Simple Harmonic Motion (1 Viewer)

[rawker]

Can someone help please

A particle is moving in SHM with displacement, in metres, over time t seconds, given by x = 2 sin 6 t.

Find the equation of the velocity of the paticle in terms of t.

...........
x= 2sin6t
x'=12cos6t
x"=-72sin6t=-36x
...........

 

[insert-username]

Can someone help please

A particle is moving in SHM with displacement, in metres, over time t seconds, given by x = 2 sin 6 t.

Find the equation of the velocity of the paticle in terms of t.

...........
x= 2sin6t
x'=12cos6t
x"=-72sin6t=-36x
...........

I'm not sure why you need help, because you've got the answer right there. Velocity is dx/dt, and dx/dt is the derivative of 2sin6t is 12cos6t.


I_F

 

[rawker]

Eeek. I meant in terms of x not t sorry.

 

[insert-username]

Okey.

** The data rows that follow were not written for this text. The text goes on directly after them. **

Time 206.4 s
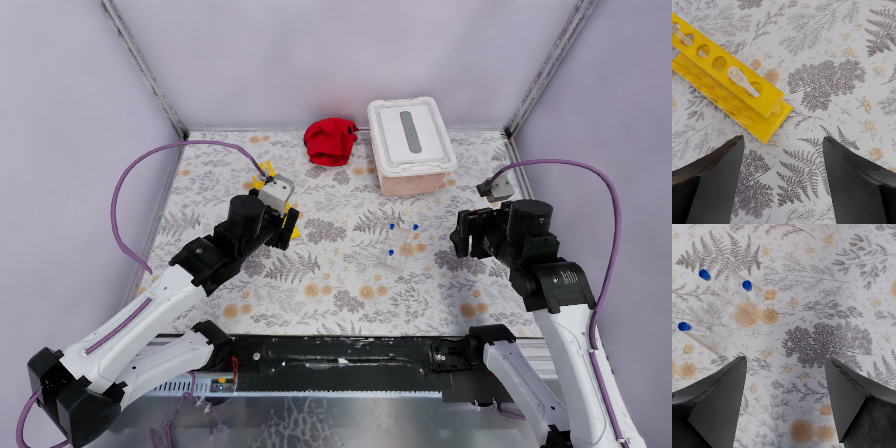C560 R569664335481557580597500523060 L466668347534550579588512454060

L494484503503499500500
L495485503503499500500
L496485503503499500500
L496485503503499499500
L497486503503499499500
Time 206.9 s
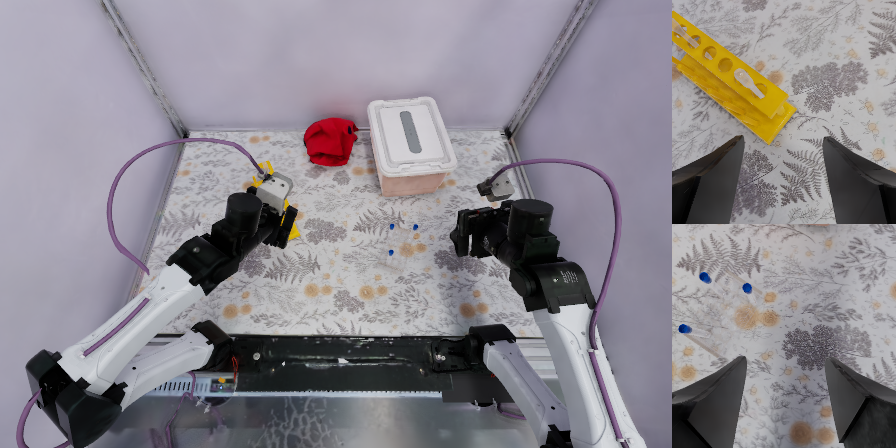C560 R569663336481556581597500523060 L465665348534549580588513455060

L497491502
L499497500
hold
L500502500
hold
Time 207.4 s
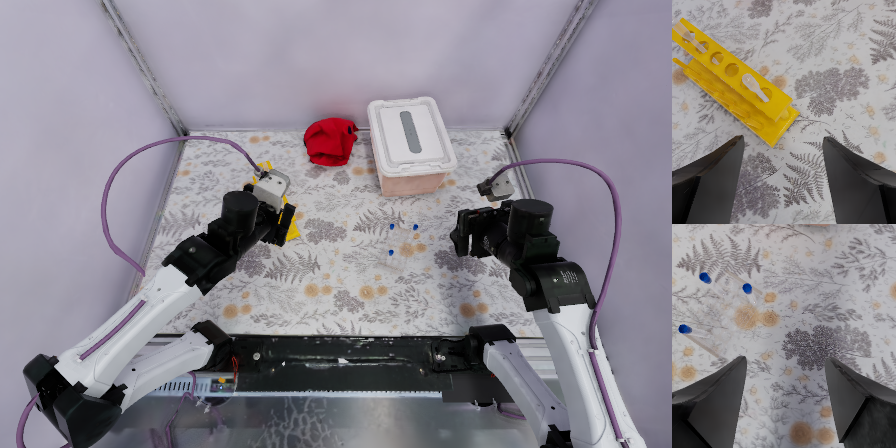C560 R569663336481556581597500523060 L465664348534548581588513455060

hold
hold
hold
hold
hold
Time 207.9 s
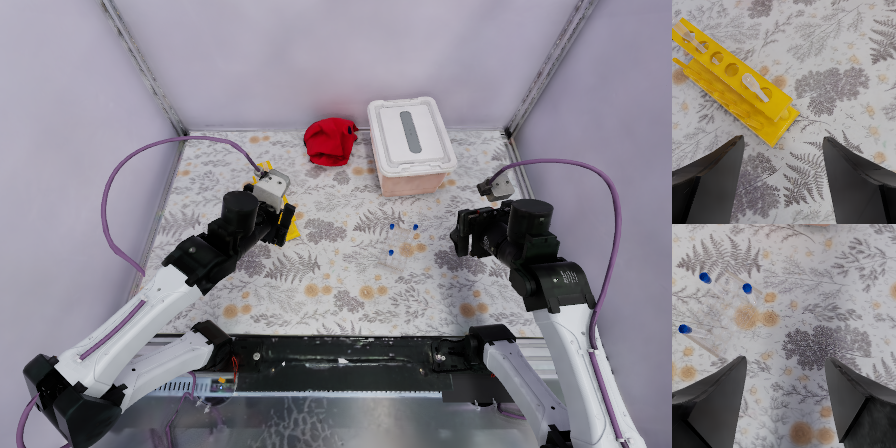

For any particle moving in Simple Harmonic Motion (you must learn this formula):

(x')² = n²(a² - x²), where a = amplitude and n = coefficient of t

So:

(x')² = 36(4 - x²)

x' = 6√(4 - x²)

That should be right now.


I_F

 

[Mountain.Dew]

x"=-72sin6t=-36x

its also worth nothing to use the derived equation:

x'' = d^2(x)/dt^2 = d(1/2v^2)/dx

then, u have d(1/2v^2)/dx = -36x ==> from there, integrate, and realise that when v = 0, x = a, a = amplitude. ==> then u get ur value for 'c', ur constant when u got ur primitive function from d(1/2v^2)/dx, and so u will anticipate the same result that insert-username has gladly provided us with:
x' = 6√(4 - x²), where x' = dx/dt